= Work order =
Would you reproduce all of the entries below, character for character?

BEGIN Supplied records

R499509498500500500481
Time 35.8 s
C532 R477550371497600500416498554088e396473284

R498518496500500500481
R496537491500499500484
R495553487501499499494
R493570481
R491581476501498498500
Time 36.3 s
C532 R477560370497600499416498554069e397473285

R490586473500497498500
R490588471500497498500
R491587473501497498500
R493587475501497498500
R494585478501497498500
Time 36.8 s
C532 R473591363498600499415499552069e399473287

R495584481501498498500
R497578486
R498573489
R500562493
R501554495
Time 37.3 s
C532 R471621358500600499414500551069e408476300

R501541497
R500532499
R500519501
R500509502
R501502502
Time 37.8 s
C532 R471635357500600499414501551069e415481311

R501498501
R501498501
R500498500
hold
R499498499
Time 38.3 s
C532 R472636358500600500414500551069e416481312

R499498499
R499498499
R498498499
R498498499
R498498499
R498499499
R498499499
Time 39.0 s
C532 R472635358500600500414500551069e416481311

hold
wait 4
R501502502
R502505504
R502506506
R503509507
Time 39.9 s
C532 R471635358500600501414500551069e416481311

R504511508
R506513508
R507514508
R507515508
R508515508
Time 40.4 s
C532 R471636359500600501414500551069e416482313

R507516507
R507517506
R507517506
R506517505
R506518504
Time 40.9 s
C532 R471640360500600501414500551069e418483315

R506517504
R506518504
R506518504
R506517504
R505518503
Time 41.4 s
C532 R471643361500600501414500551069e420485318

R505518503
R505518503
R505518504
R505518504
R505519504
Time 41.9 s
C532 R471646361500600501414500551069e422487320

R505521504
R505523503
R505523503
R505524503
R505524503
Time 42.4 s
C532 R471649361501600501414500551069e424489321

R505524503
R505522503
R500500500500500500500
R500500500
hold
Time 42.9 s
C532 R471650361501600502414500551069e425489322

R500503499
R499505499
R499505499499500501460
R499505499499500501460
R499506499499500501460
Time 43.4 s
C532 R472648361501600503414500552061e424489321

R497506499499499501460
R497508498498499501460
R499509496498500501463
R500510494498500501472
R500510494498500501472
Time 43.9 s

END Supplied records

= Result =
R499509498500500500481
Time 35.8 s
C532 R477550371497600500416498554088e396473284

R498518496500500500481
R496537491500499500484
R495553487501499499494
R493570481
R491581476501498498500
Time 36.3 s
C532 R477560370497600499416498554069e397473285

R490586473500497498500
R490588471500497498500
R491587473501497498500
R493587475501497498500
R494585478501497498500
Time 36.8 s
C532 R473591363498600499415499552069e399473287

R495584481501498498500
R497578486
R498573489
R500562493
R501554495
Time 37.3 s
C532 R471621358500600499414500551069e408476300

R501541497
R500532499
R500519501
R500509502
R501502502
Time 37.8 s
C532 R471635357500600499414501551069e415481311

R501498501
R501498501
R500498500
hold
R499498499
Time 38.3 s
C532 R472636358500600500414500551069e416481312

R499498499
R499498499
R498498499
R498498499
R498498499
R498499499
R498499499
Time 39.0 s
C532 R472635358500600500414500551069e416481311

hold
wait 4
R501502502
R502505504
R502506506
R503509507
Time 39.9 s
C532 R471635358500600501414500551069e416481311

R504511508
R506513508
R507514508
R507515508
R508515508
Time 40.4 s
C532 R471636359500600501414500551069e416482313

R507516507
R507517506
R507517506
R506517505
R506518504
Time 40.9 s
C532 R471640360500600501414500551069e418483315

R506517504
R506518504
R506518504
R506517504
R505518503
Time 41.4 s
C532 R471643361500600501414500551069e420485318

R505518503
R505518503
R505518504
R505518504
R505519504
Time 41.9 s
C532 R471646361500600501414500551069e422487320

R505521504
R505523503
R505523503
R505524503
R505524503
Time 42.4 s
C532 R471649361501600501414500551069e424489321

R505524503
R505522503
R500500500500500500500
R500500500
hold
Time 42.9 s
C532 R471650361501600502414500551069e425489322

R500503499
R499505499
R499505499499500501460
R499505499499500501460
R499506499499500501460
Time 43.4 s
C532 R472648361501600503414500552061e424489321

R497506499499499501460
R497508498498499501460
R499509496498500501463
R500510494498500501472
R500510494498500501472
Time 43.9 s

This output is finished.